Così diceva la formula usata per l’imposizione delle Ceneri: “Ricordati che sei polvere e che in polvere ritornerai”. Oggi si preferisce la formula meno graffiante: “Convertiti e credi al Vangelo”.
In realtà le parole della formula più antica non esprimono un castigo, ma dicono cosa è l’uomo se guarda se stesso senza una ‘parola’ che ne sveli in qualche misura il significato nascosto.
Se uno guarda solo la propria vita che può dire? E’ un vivente destinato a morire; corrono veloci più della spola i suoi giorni e subito finiscono, direbbe Giobbe, come per mancanza di filo.
Già questa è una prima conversione: ricordarsi di essere polvere; e ci si libera dalla possibile arroganza di dare un senso a se stessi senza Dio. Mi pare che guardare spietatamente la propria precarietà sia il modo migliore per liberarsi dalle illusioni e dalle invidie; come pure dalla paura dei potenti e dalle voci del mondo.
Cantiamo spesso il Salmo 8 in cui il salmista si chiede: “Ma che cosa è mai l’uomo perché tu, Dio, te ne dia pensiero?”. Guarda verso Dio e si fa questa domanda; già perché se guardasse se stesso riconoscerebbe di essere solo polvere. Invece guarda a Dio e si accorge di una verità che lo riempie di meraviglia: sarà pure nullità quest’uomo, ma Dio si ricorda proprio di lui, è sospeso alla tenace memoria di Dio, che non dimentica e non trascura, che non sorvola…
Se paragono me stesso all’immensità del cielo, dice il salmista, al tempo, alla morte, al ciclo delle generazioni, al numero sterminato di vite umane che passano…non sono nulla; ma guardo Dio e mi rendo conto che si preoccupa di me.
È qui la seconda conversione: mutare direzione al proprio sguardo. Solo chi guarda Dio vive.

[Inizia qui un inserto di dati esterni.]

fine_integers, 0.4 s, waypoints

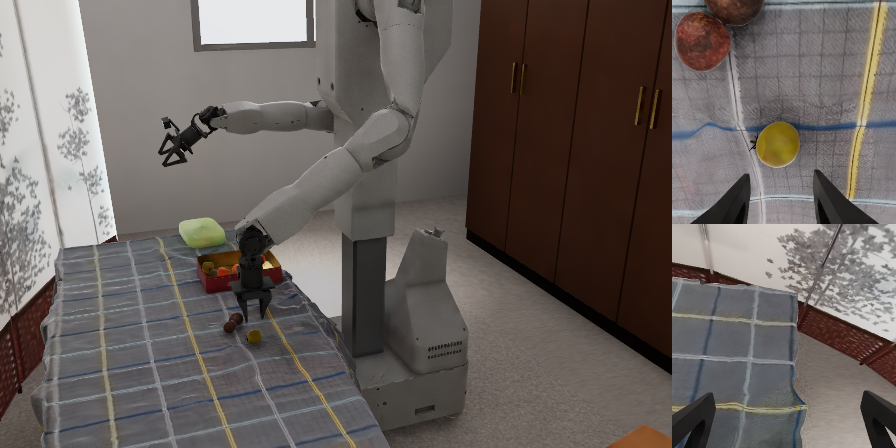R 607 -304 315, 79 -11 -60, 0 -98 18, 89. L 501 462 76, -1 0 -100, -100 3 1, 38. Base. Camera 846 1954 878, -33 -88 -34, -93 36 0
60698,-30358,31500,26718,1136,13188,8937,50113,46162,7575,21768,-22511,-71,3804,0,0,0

Il Salmo 90 dice che l’uomo è come “l’erba che germoglia al mattino; a sera è falciata e dissecca”. Dice, cioè, della condizione umana che al suo mattino sembra carica di futuro, attraversata da una incredibile energia. Ma precaria. Ora: tutto il Vangelo dice che Dio ha amato la precarietà. Mercoledì riceveremo le ceneri sul capo, faremo così memoria del nostro nulla e del suo amore.